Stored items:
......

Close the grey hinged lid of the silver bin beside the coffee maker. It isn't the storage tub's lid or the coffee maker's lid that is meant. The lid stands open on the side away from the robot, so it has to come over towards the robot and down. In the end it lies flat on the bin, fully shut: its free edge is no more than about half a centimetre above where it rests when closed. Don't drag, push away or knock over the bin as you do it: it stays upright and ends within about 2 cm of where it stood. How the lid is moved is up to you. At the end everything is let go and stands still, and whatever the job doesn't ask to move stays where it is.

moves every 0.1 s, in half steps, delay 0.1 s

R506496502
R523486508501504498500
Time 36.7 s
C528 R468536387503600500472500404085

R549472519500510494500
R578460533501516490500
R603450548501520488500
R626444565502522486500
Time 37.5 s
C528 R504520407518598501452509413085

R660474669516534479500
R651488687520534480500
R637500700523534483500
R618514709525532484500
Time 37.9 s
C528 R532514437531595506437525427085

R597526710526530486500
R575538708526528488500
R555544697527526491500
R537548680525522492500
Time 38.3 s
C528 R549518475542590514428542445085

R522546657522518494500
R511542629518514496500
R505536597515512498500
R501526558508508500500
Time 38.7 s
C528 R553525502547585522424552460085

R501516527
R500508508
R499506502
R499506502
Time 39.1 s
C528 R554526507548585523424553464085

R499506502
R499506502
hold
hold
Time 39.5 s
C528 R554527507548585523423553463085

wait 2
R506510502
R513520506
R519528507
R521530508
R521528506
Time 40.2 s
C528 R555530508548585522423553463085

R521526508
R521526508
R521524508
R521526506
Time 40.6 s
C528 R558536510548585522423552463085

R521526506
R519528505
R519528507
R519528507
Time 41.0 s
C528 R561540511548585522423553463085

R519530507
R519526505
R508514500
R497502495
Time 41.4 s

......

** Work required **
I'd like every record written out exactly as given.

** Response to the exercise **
Close the grey hinged lid of the silver bin beside the coffee maker. It isn't the storage tub's lid or the coffee maker's lid that is meant. The lid stands open on the side away from the robot, so it has to come over towards the robot and down. In the end it lies flat on the bin, fully shut: its free edge is no more than about half a centimetre above where it rests when closed. Don't drag, push away or knock over the bin as you do it: it stays upright and ends within about 2 cm of where it stood. How the lid is moved is up to you. At the end everything is let go and stands still, and whatever the job doesn't ask to move stays where it is.

moves every 0.1 s, in half steps, delay 0.1 s

R506496502
R523486508501504498500
Time 36.7 s
C528 R468536387503600500472500404085

R549472519500510494500
R578460533501516490500
R603450548501520488500
R626444565502522486500
Time 37.5 s
C528 R504520407518598501452509413085

R660474669516534479500
R651488687520534480500
R637500700523534483500
R618514709525532484500
Time 37.9 s
C528 R532514437531595506437525427085

R597526710526530486500
R575538708526528488500
R555544697527526491500
R537548680525522492500
Time 38.3 s
C528 R549518475542590514428542445085

R522546657522518494500
R511542629518514496500
R505536597515512498500
R501526558508508500500
Time 38.7 s
C528 R553525502547585522424552460085

R501516527
R500508508
R499506502
R499506502
Time 39.1 s
C528 R554526507548585523424553464085

R499506502
R499506502
hold
hold
Time 39.5 s
C528 R554527507548585523423553463085

wait 2
R506510502
R513520506
R519528507
R521530508
R521528506
Time 40.2 s
C528 R555530508548585522423553463085

R521526508
R521526508
R521524508
R521526506
Time 40.6 s
C528 R558536510548585522423552463085

R521526506
R519528505
R519528507
R519528507
Time 41.0 s
C528 R561540511548585522423553463085

R519530507
R519526505
R508514500
R497502495
Time 41.4 s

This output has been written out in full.